OPINION RESEARCH CORPORATION AND SUBSIDIARIES
NOTES TO CONSOLIDATED FINANCIAL STATEMENTS (continued)


5. Property and equipment (continued)

Depreciation expense for the years ended December 31, 2001, 2000, and 1999 was
$3,671, $3,626, and $3,053, respectively.

6. Intangible assets

Intangible assets are as follows:



December 31,
--------------------
2001 2000
-------- --------

Intangible assets $ 9,763 $ 9,777
Less accumulated amortization 6,231 4,853
------- -------
Intangible assets, net $ 3,532 $ 4,924
======= =======

Goodwill $63,663 $58,239
Less accumulated amortization 10,519 7,131
------- -------
Goodwill, net $53,144 $51,108
======= =======


Amortization expense for the years ended December 31, 2001, 2000, and 1999 was
$4,760, $3,652, and $2,754, respectively.

7. Income taxes

For financial reporting purposes, income before income taxes and extraordinary
loss consists of the following:



Year Ended December 31,
---------------------------------
2001 2000 1999
------- ------- -------

United States $ 3,497 $ 6,044 $ 4,373
Foreign (85) (73) 85
------- ------- -------
$ 3,412 $ 5,971 $ 4,458
======= ======= =======


The provision (benefit) for income taxes, excluding amounts related to
extraordinary loss, consists of the following:

F-13


OPINION RESEARCH CORPORATION AND SUBSIDIARIES
NOTES TO CONSOLIDATED FINANCIAL STATEMENTS (continued)

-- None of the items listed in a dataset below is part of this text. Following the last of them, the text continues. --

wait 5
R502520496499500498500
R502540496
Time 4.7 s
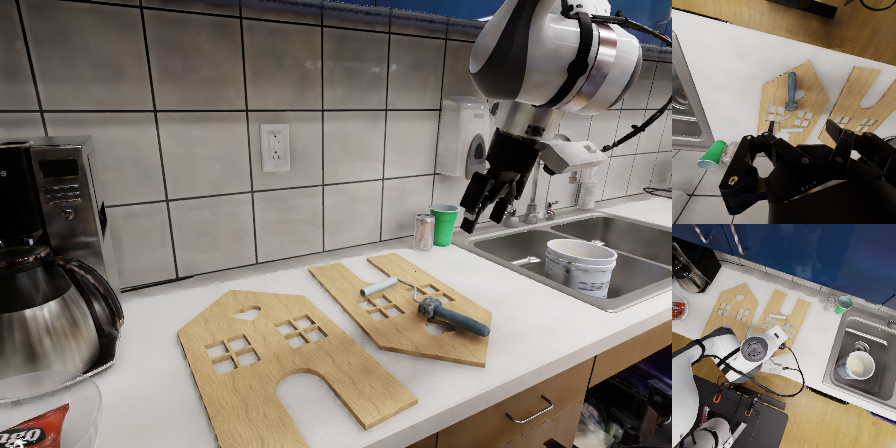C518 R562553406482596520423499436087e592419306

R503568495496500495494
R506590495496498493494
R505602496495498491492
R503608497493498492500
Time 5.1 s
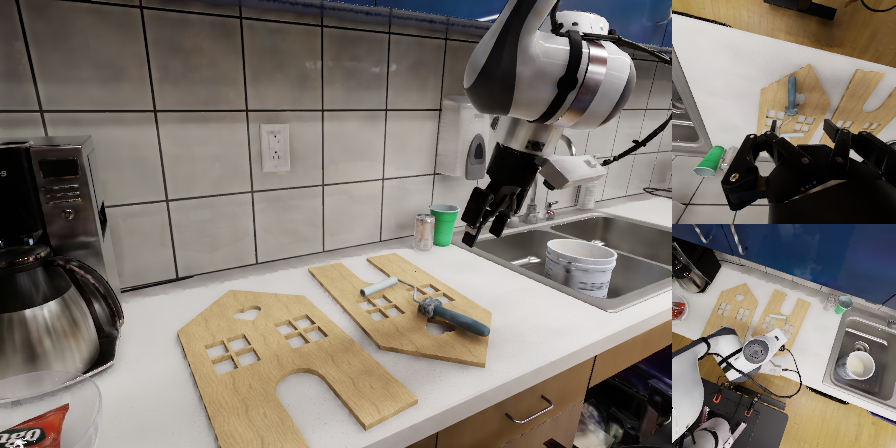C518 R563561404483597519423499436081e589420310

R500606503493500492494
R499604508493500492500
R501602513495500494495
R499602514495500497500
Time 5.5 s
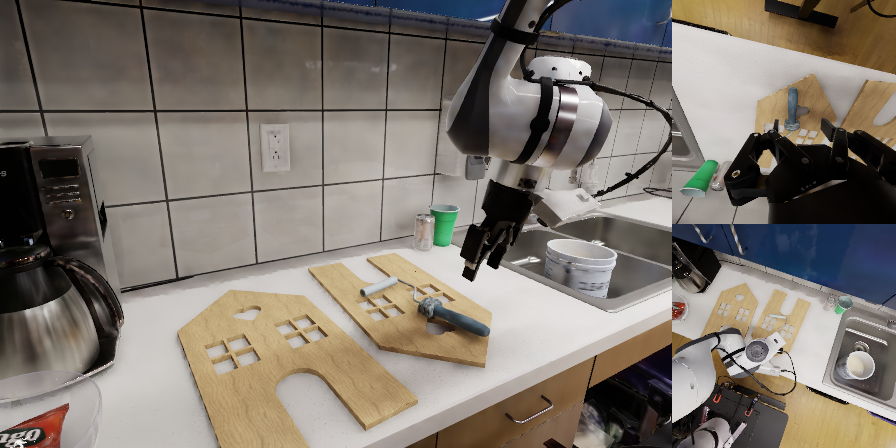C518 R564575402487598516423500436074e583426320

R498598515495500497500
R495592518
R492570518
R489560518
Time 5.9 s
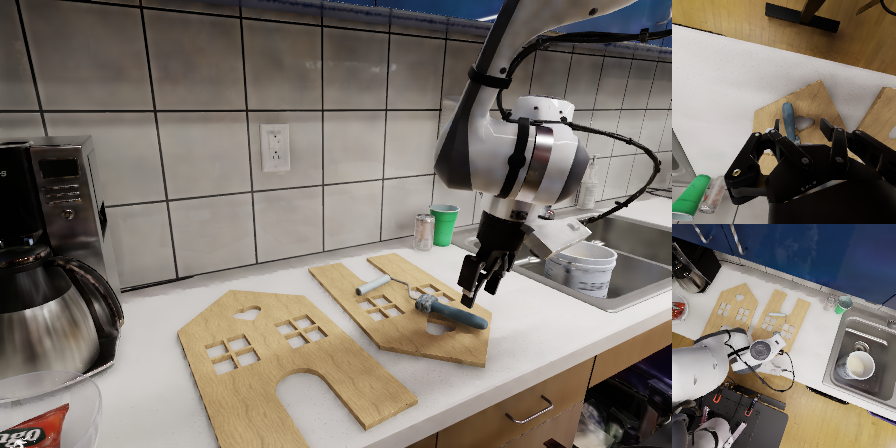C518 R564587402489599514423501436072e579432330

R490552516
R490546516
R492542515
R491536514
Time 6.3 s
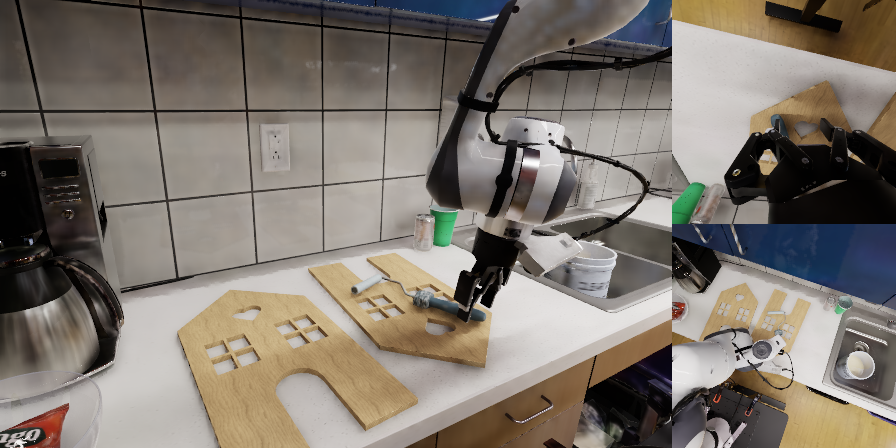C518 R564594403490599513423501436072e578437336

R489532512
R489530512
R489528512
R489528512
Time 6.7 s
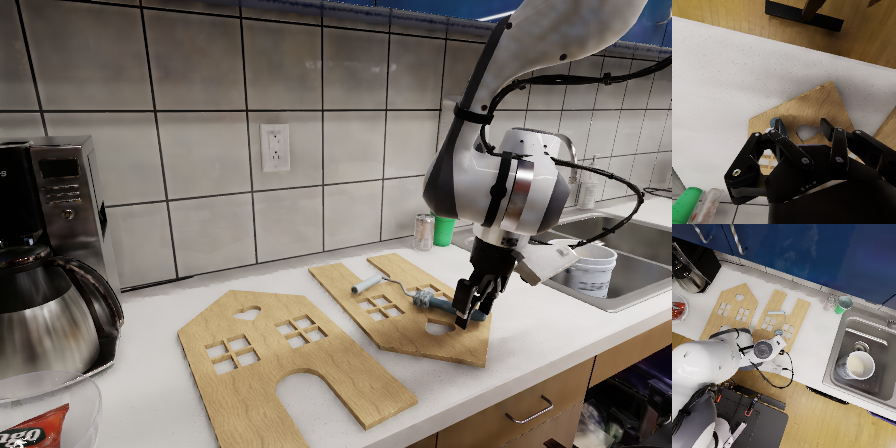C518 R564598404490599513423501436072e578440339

7. Income taxes (continued)



Year Ended December 31,
-------------------------------
2001 2000 1999
------- ------- -------

Current:
Federal $ 1,662 $ 2,898 $ 1,010
State 610 593 274
Foreign 212 140 86
------- ------- -------
Total current 2,484 3,631 1,370
------- ------- -------

Deferred:
Federal (308) (732) 379
State (380) (212) 167
Foreign -- (20) 28
------- ------- -------
Total deferred (688) (964) 574
------- ------- -------
$ 1,796 $ 2,667 $ 1,944
======= ======= =======


The difference between tax expense and the amount computed by applying the
statutory federal income tax rate (34%) to income before income taxes and
extraordinary loss is as follows:



Year Ended December 31,
-----------------------------
2001 2000 1999
------- ------- -------

Statutory rate applied to pre-tax income $ 1,160 $ 2,030 $ 1,516
Add (deduct):
State income taxes, net of federal benefit 403 391 291
Foreign operating losses for which a tax
benefit has not been recorded 42 70 85
Effect of non-deductible goodwill amortization 449 362 251
Effect of other non-deductible expenses 58 44 36
Tax credits (160) (165) (100)
Other (156) (65) (135)
------- ------- -------
$ 1,796 $ 2,667 $ 1,944
======= ======= =======


F-14


OPINION RESEARCH CORPORATION AND SUBSIDIARIES
NOTES TO CONSOLIDATED FINANCIAL STATEMENTS (continued)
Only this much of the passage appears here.